Re: Minimum levenshtein distance for a set of words
- From: "Keith Ramsay" <kramsay@xxxxxxx>
- Date: 30 May 2005 20:59:20 -0700
weinzier wrote:
|What I am looking for is an algorithm which takes
| - set of words
| - costs for insert, delete, replace
|and gives
| - minimum levenshtein distance
| - tells me how many words have this distance (one, many, infinite)
| - set of all words which have the minimum distance if finite
I'm guessing that by "minimum distance" you mean the
minimum of the maximum distance from s to one of the
given strings.
|I am sure there is literature about this out there.
|Again any hints welcome...
The most famous reference, perhaps, is _Time Warps, String Edits,
and Macromolecules: The Theory and Practice of Sequence Comparison_,
David Sankoff and Joseph Kruskal eds.
The algorithm in there that perhaps comes closest to doing
the job is one that would give you the string having the
smallest *total* distance to the given strings. It doesn't
take much of a modification to get the string having the
smallest weighted sum of distances to the given strings.

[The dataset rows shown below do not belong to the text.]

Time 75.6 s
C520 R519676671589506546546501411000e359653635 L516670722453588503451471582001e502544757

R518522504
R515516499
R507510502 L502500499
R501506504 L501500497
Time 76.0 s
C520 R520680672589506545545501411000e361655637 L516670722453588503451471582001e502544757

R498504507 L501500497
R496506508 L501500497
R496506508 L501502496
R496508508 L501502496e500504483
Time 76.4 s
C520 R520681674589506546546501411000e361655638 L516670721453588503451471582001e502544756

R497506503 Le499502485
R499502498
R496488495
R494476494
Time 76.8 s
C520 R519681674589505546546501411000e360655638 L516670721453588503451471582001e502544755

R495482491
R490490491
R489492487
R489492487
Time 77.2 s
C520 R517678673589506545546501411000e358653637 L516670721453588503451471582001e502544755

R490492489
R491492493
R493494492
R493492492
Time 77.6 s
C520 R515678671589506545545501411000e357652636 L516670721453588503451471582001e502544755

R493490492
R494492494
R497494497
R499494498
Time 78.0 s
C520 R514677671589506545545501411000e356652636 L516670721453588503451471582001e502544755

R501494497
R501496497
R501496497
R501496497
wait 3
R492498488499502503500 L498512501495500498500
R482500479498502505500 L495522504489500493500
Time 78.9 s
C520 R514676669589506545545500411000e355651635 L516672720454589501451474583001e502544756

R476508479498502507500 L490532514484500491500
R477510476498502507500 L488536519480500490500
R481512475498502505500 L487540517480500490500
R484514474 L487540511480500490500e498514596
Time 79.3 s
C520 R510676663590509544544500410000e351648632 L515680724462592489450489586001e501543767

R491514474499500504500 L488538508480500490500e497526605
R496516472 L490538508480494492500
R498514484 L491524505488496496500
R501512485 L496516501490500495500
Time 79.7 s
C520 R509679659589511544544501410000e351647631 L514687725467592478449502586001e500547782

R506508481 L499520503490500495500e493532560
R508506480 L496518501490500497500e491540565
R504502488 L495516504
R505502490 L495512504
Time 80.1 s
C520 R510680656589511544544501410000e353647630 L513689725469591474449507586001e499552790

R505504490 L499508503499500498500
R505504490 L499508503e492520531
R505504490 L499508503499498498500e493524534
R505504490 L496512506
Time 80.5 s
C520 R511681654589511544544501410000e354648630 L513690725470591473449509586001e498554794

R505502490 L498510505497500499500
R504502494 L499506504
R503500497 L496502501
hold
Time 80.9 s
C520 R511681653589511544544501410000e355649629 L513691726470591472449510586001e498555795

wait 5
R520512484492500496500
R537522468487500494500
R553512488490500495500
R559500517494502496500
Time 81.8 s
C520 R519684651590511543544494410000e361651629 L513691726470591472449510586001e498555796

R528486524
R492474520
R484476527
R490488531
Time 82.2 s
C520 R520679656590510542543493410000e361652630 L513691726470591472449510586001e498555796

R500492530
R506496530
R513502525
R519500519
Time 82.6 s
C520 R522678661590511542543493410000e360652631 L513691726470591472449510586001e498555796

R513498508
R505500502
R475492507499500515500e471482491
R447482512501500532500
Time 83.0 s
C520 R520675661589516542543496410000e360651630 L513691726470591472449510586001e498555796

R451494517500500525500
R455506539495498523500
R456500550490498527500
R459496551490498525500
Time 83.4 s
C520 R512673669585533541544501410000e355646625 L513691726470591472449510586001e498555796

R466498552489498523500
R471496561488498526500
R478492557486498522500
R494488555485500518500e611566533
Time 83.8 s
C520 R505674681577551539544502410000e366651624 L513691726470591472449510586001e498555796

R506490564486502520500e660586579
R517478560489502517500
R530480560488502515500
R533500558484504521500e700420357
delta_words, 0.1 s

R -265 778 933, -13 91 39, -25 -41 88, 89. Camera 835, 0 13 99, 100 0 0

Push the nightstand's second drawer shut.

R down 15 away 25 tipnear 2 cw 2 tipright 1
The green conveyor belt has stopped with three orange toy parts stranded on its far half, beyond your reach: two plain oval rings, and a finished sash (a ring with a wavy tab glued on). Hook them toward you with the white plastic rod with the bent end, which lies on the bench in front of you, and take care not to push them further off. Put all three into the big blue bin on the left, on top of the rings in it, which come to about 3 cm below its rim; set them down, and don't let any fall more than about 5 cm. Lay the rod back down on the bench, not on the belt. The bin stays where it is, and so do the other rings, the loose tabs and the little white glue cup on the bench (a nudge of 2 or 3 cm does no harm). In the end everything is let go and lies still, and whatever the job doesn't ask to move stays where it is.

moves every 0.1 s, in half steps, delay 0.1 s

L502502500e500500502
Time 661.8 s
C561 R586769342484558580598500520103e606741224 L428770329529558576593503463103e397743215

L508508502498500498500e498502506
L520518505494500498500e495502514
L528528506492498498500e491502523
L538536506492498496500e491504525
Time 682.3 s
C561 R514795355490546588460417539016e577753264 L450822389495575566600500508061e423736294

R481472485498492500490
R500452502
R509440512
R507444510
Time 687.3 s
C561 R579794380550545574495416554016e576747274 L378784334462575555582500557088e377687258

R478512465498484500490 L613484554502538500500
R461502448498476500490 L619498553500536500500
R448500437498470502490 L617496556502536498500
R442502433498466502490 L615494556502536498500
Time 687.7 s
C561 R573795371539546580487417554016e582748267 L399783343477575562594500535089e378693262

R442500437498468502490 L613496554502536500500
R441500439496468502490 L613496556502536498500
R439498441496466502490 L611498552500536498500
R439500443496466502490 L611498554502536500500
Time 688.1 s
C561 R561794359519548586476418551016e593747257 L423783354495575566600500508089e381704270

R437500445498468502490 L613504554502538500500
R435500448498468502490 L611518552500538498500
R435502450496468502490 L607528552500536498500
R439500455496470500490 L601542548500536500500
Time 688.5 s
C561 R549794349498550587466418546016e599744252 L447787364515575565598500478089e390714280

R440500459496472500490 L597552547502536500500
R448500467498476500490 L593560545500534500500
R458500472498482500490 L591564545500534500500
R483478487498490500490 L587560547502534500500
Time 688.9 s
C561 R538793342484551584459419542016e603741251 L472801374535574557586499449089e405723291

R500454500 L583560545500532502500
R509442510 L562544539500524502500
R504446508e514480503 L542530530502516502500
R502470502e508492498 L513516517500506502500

There's a tweak for getting all the possible strings achieving
the minimum, just as it's possible to generate all the
sequences of insertions and deletions that achieve the minimum--
although the number can of course increase quickly.
The algorithm solves the problem for each set of strings
that you can get by taking an initial segment of each of
the original strings respectively. Consequently the time
required grows quickly with the number of strings. I don't
suppose that anybody knows of any terribly efficient
algorithm known for the problems, although this is better
than a more naive brute-force approach.
Then I suppose by adjusting the weights you could find the
one having the smallest maximum distance. I'm afraid that
although this auxiliary problem sounds familiar (a little
bit like linear programming), I don't happen to know
a good algorithm for it. Surely some procedure where you
increase the weights on the distances that are greatest
for the optimum solution you can get to the minimax.
Keith Ramsay
.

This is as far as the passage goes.